Skip to content

[Bug] Qwen3-VL-30B-A3B (MoE) fails to start with speculative decoding: missing get_embed_and_head() / set_eagle3_layers_to_capture() in Qwen3VLMoeForConditionalGeneration (sglang v0.5.7) #17935

@JasonNing96

Description

@JasonNing96

Checklist

  • I searched related issues but found no solution.
  • The bug persists in the latest version.
  • Issues without environment info and a minimal reproducible demo are hard to resolve and may receive no feedback.
  • If this is not a bug report but a general question, please start a discussion at https://github.com/sgl-project/sglang/discussions. Otherwise, it will be closed.
  • Please use English. Otherwise, it will be closed.

Describe the bug

Environment

  • SGLang: 0.5.7 (docker image / pip package)

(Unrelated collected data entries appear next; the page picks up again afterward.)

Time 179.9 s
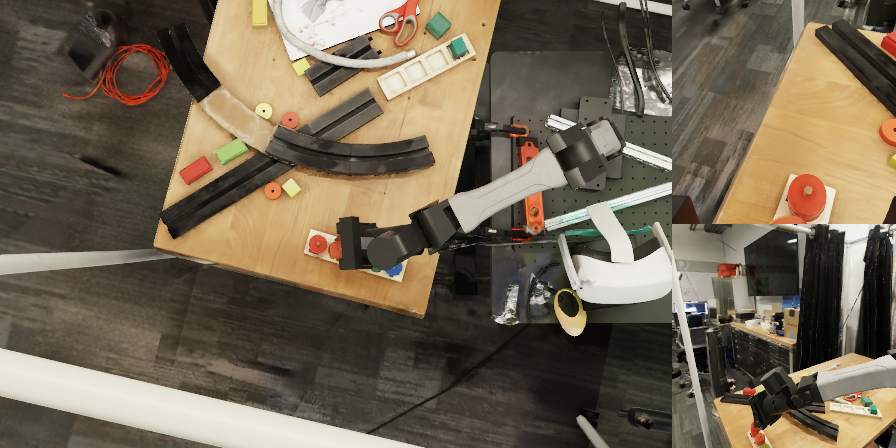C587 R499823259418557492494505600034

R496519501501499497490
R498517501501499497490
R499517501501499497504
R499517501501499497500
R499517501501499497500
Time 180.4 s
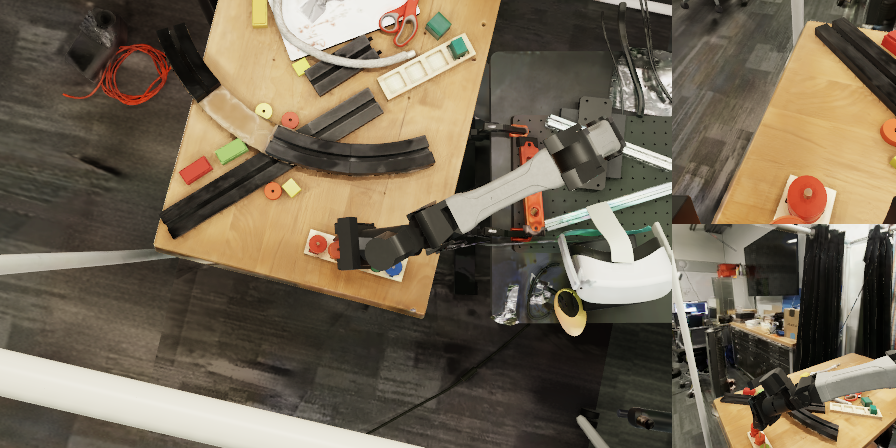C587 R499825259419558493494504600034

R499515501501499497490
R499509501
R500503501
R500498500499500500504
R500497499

  • Model (target): Qwen3-VL-30B-A3B-Instruct-AWQ (MoE)

  • Draft model: SpecForge_qwen3-vl-model_eagle3

  • Two platforms reproduced:

    1. Jetson AGX Orin 64GB (ARM64)
    2. x86_64 server
  • dtype: bfloat16

  • Context length: 4096

  • Note: export SGLANG_DISABLE_CUDNN_CHECK=1 on Jetson


Problem Summary

When enabling speculative decoding with Qwen3-VL-30B-A3B (MoE), the server fails to start due to missing methods on the target model wrapper class Qwen3VLMoeForConditionalGeneration:

  1. With --speculative-algorithm EAGLE, SGLang crashes in EAGLEWorker because the target model has no get_embed_and_head().

  2. With --speculative-algorithm EAGLE3 (Spec V2 path), SGLang crashes during cuda graph init because the target model has no set_eagle3_layers_to_capture().

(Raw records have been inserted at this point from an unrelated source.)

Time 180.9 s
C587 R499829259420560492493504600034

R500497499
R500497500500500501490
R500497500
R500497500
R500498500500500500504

This happens consistently on both Jetson and x86.


Reproduction

A) Jetson AGX 64G (docker, sglang 0.5.7)

Command:

export SGLANG_DISABLE_CUDNN_CHECK=1
python3 -m sglang.launch_server \
  --model-path /home/stardust/zc/models/Qwen3-VL-30B-A3B-Instruct-AWQ \
  --speculative-draft-model-path /home/stardust/zc/models/SpecForge_qwen3-vl-model_eagle3 \
  --tp 1 --port 8007 \
  --enable-torch-compile \
  --context-length 4096 --chunked-prefill-size 4096 \
  --mem-fraction-static 0.6 \
  --trust-remote-code \
  --served-model-name Qwen3_VL_8B \
  --cuda-graph-max-bs 4 \
  --speculative-algorithm EAGLE \
  --speculative-num-steps 3 \
  --speculative-eagle-topk 1 \
  --speculative-num-draft-tokens 4

Error (key part):

AttributeError: 'Qwen3VLMoeForConditionalGeneration' object has no attribute 'get_embed_and_head'
  File .../sglang/srt/speculative/eagle_worker.py", line 154, in __init__
    embed, head = self.target_worker.model_runner.model.get_embed_and_head()

Also noticed warning:

Unrecognized keys in `rope_scaling` for 'rope_type'='default': {'mrope_interleaved', 'mrope_section'}

B) x86_64 (sglang 0.5.7), EAGLE

Command:

python3 -m sglang.launch_server \
  --model-path /home/stardust/zc/models/Qwen3-VL-30B-A3B-Instruct-AWQ/ \
  --speculative-draft-model-path /home/stardust/zc/models/SpecForge_qwen3-vl-model_eagle3/ \
  --tp 1 --port 8007 \
  --context-length 4096 --chunked-prefill-size 4096 \
  --mem-fraction-static 0.6 \
  --trust-remote-code \
  --served-model-name Qwen3_VL_8B \
  --cuda-graph-max-bs 4 \
  --speculative-algorithm EAGLE \
  --speculative-num-steps 3 \
  --speculative-eagle-topk 1 \
  --speculative-num-draft-tokens 4

Error (same root cause):

AttributeError: 'Qwen3VLMoeForConditionalGeneration' object has no attribute 'get_embed_and_head'

C) x86_64 (sglang 0.5.7), EAGLE3

Command:

python3 -m sglang.launch_server \
  --model-path /home/stardust/zc/models/Qwen3-VL-30B-A3B-Instruct-AWQ/ \
  --speculative-draft-model-path /home/stardust/zc/models/SpecForge_qwen3-vl-model_eagle3/ \
  --tp 1 --port 8007 \
  --context-length 4096 --chunked-prefill-size 4096 \
  --mem-fraction-static 0.6 \
  --trust-remote-code \
  --served-model-name Qwen3_VL_8B \
  --cuda-graph-max-bs 4 \
  --speculative-algorithm EAGLE3 \
  --speculative-num-steps 3 \
  --speculative-eagle-topk 1 \
  --speculative-num-draft-tokens 4

Error (key part):

AttributeError: 'Qwen3VLMoeForConditionalGeneration' object has no attribute 'set_eagle3_layers_to_capture'
  File .../sglang/srt/model_executor/cuda_graph_runner.py", line 353, in __init__
    self.model_runner.model.set_eagle3_layers_to_capture()

Expected Behavior

Server should start successfully with speculative decoding enabled (EAGLE / EAGLE3), or at least provide a clear message that Qwen3-VL MoE is not supported by EAGLE/EAGLE3 yet.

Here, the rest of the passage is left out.